🤖 AI Summary
Large language models (LLMs) struggle to accurately model the alignment between user intent and database schema in natural language-to-SQL (NL2SQL) translation, leading to high error rates. To address this, we propose SGU-SQL—a novel framework introducing a decoupled, stepwise generation paradigm that separately handles schema grounding and syntactic tree decomposition. SGU-SQL integrates structure-enhanced query-schema alignment, syntax-tree-guided LLM decoding, and multi-stage structure-aware prompting and fine-tuning to achieve precise semantic-to-syntactic mapping. Evaluated on two prominent benchmarks—Spider and BIRD—SGU-SQL outperforms 16 state-of-the-art baselines, achieving new SOTA performance in both execution accuracy and cross-domain generalization. Our results empirically validate that explicit structural modeling is critical for advancing NL2SQL systems.
📝 Abstract
Generating accurate Structured Querying Language (SQL) is a long-standing problem, especially in matching users' semantic queries with structured databases and then generating structured SQL. Existing models typically input queries and database schemas into the LLM and rely on the LLM to perform semantic-structure matching and generate structured SQL. However, such solutions overlook the structural information within user queries and databases, which can be utilized to enhance the generation of structured SQL. This oversight can lead to inaccurate or unexecutable SQL generation.
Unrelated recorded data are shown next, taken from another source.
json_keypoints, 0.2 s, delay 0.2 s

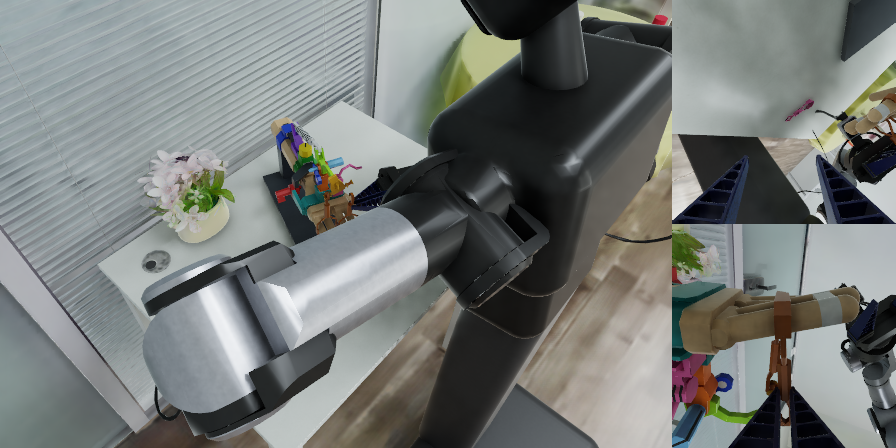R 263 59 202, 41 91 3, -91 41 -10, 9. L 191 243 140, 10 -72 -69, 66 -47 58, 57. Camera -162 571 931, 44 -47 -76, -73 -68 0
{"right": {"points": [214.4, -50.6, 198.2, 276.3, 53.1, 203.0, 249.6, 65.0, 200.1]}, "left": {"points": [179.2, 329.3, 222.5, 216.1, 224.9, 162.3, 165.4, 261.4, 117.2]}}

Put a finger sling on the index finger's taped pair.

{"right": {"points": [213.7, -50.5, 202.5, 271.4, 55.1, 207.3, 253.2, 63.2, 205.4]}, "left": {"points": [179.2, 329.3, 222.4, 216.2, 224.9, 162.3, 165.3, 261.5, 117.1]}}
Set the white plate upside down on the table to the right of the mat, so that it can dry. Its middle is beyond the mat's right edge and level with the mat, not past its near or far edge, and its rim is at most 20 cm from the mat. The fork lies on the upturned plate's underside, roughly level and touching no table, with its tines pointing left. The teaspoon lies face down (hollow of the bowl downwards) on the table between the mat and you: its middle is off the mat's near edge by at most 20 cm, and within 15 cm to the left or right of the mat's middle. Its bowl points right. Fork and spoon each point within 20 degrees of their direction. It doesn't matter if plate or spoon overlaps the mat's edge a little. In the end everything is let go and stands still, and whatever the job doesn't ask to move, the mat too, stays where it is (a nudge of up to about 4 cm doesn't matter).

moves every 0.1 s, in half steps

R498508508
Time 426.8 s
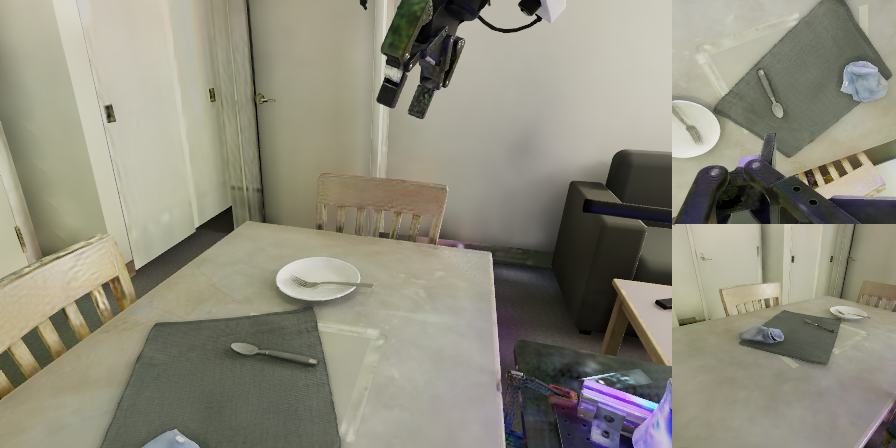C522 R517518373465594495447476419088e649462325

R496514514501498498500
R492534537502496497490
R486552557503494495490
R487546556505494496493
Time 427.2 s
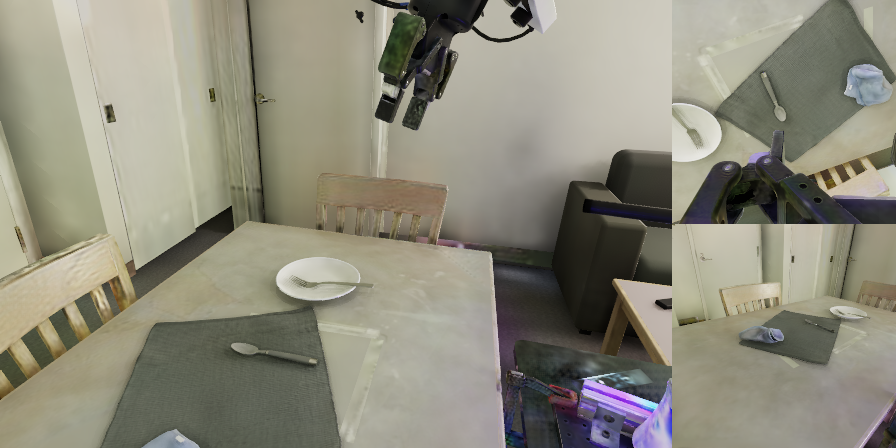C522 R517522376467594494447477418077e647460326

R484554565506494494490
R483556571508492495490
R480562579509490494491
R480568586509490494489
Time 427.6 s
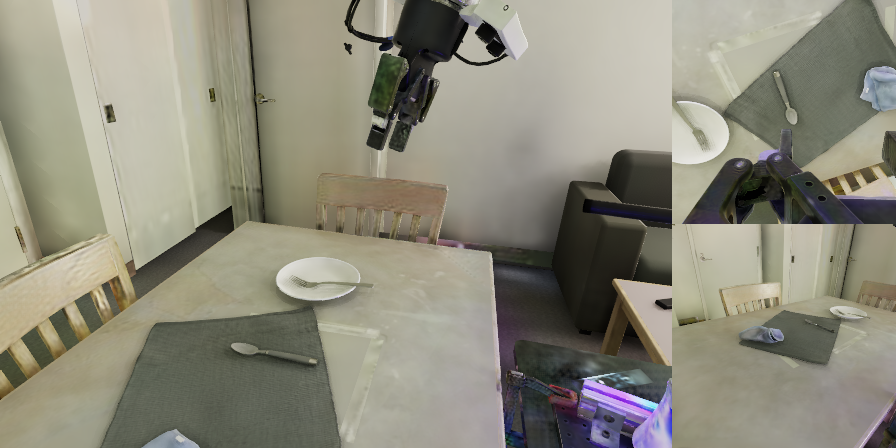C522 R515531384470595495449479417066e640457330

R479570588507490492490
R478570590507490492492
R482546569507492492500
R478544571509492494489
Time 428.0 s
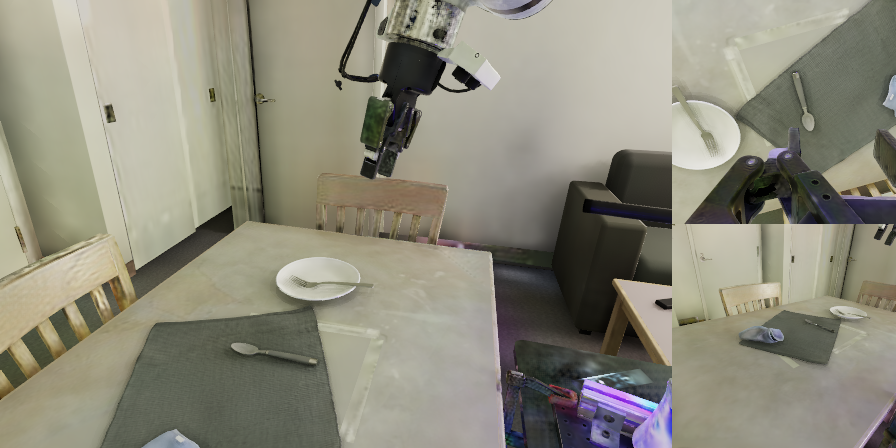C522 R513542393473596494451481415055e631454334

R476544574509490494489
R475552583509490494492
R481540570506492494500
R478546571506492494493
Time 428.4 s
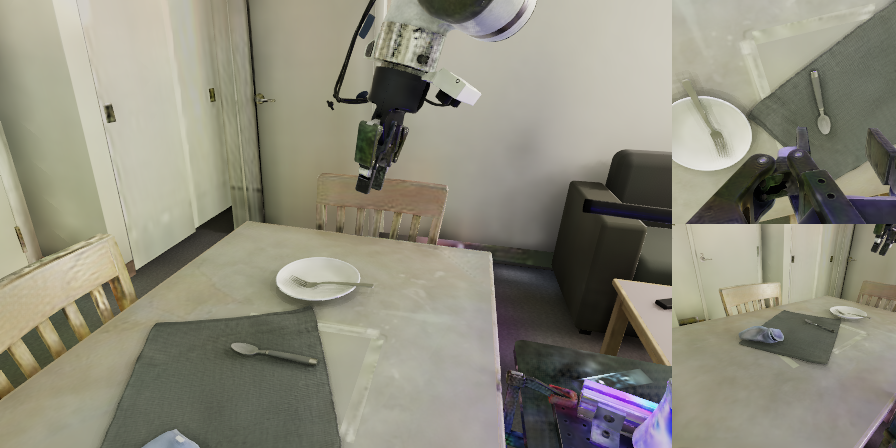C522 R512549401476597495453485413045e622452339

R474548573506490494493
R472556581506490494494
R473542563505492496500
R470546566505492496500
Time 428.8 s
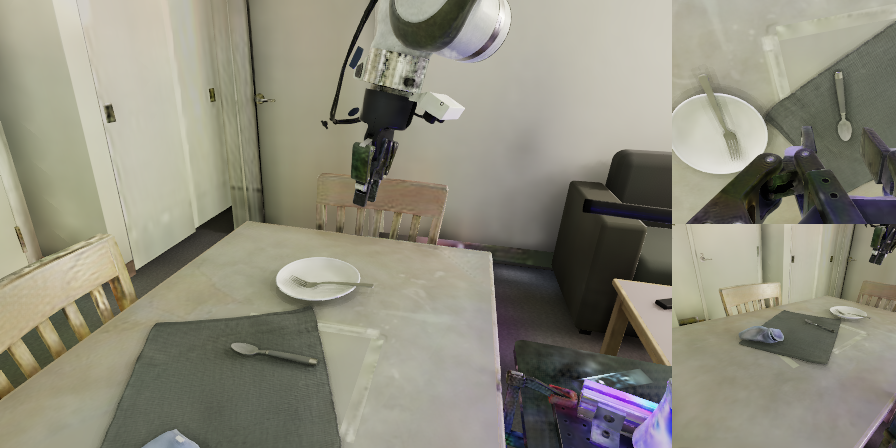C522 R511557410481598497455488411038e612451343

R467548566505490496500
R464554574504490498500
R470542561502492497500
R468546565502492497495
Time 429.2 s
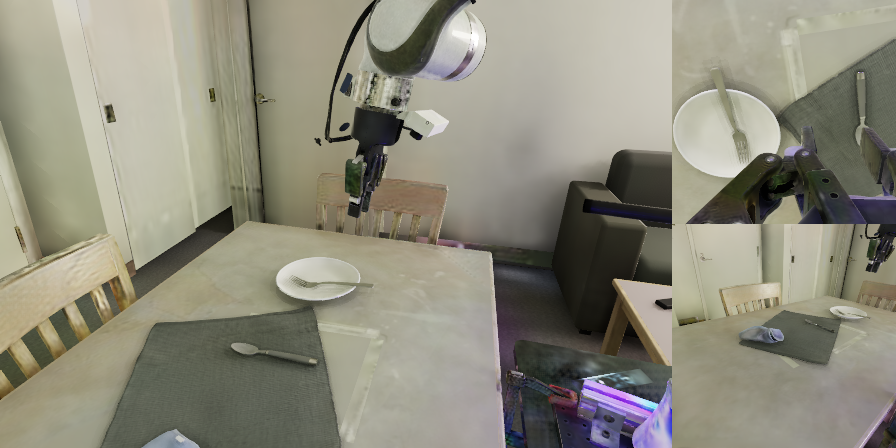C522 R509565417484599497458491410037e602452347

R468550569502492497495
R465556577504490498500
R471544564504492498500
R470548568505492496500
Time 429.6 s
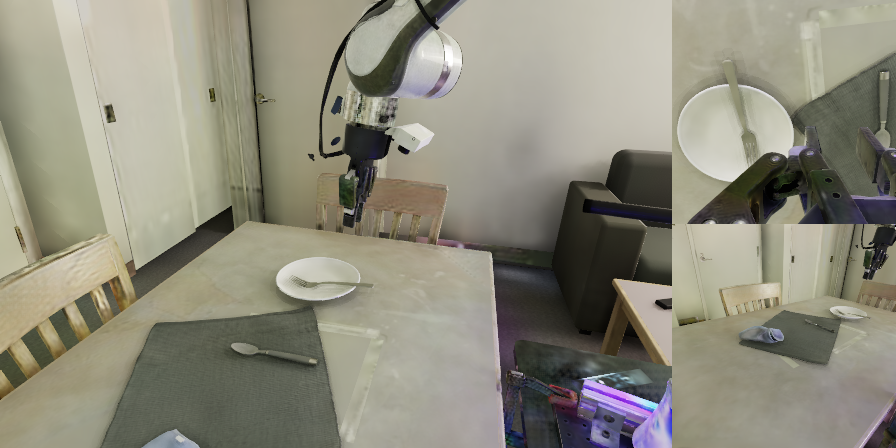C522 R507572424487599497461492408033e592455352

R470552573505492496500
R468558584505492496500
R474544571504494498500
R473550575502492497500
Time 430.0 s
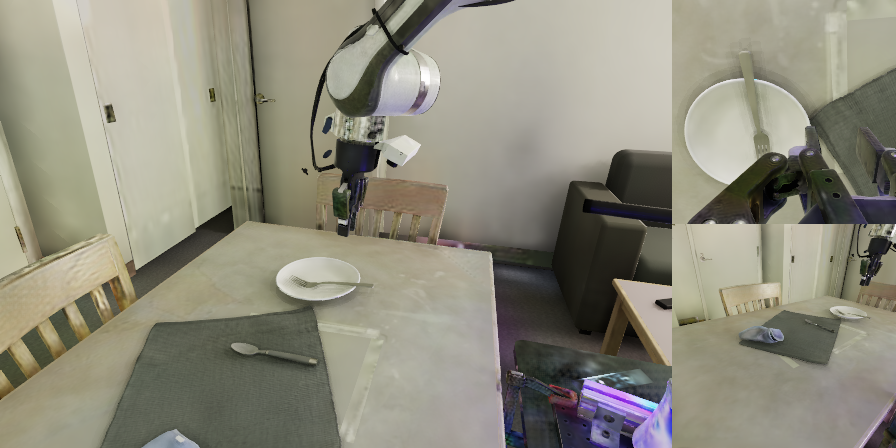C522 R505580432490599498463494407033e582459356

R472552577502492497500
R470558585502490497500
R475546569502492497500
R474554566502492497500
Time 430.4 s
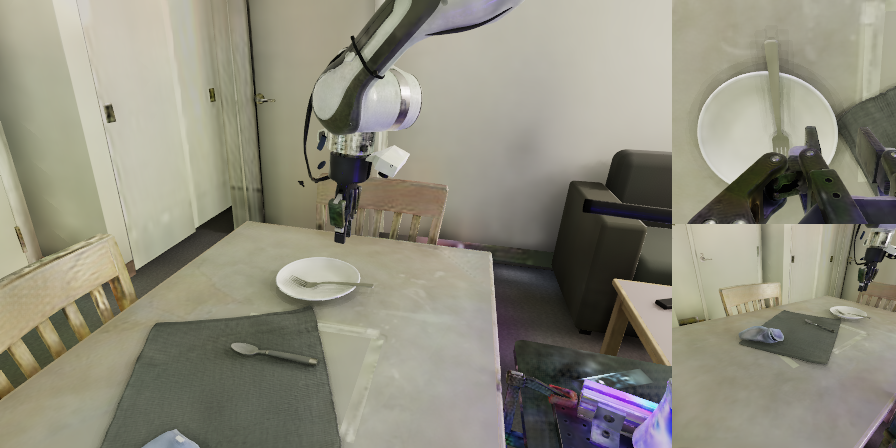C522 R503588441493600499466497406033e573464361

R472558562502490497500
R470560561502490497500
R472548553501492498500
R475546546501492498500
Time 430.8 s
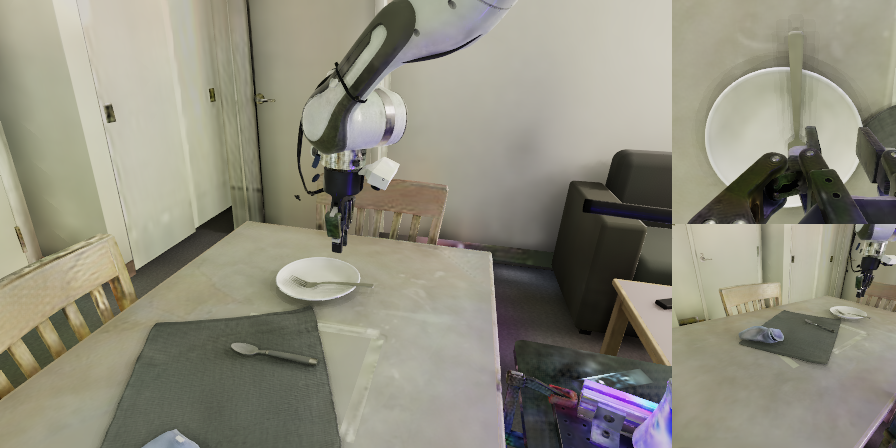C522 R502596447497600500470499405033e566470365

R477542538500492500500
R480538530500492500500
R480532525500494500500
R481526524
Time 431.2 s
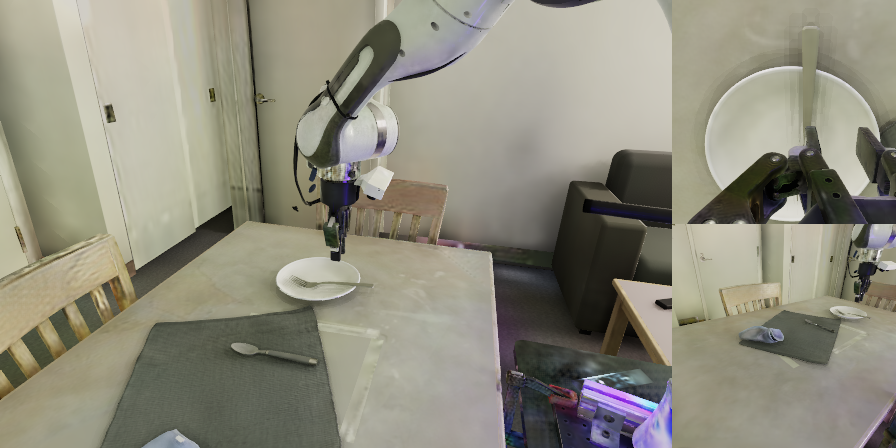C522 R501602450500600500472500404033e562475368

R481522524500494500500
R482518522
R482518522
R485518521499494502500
To fully exploit the structure, we propose a structure-to-SQL framework, which leverages the inherent structure information to improve the SQL generation of LLMs. Specifically, we introduce our Structure Guided SQL~(SGU-SQL) generation model. SGU-SQL first links user queries and databases in a structure-enhanced manner. It then decomposes complicated linked structures with grammar trees to guide the LLM to generate the SQL step by step. Extensive experiments on two benchmark datasets illustrate that SGU-SQL can outperform sixteen SQL generation baselines.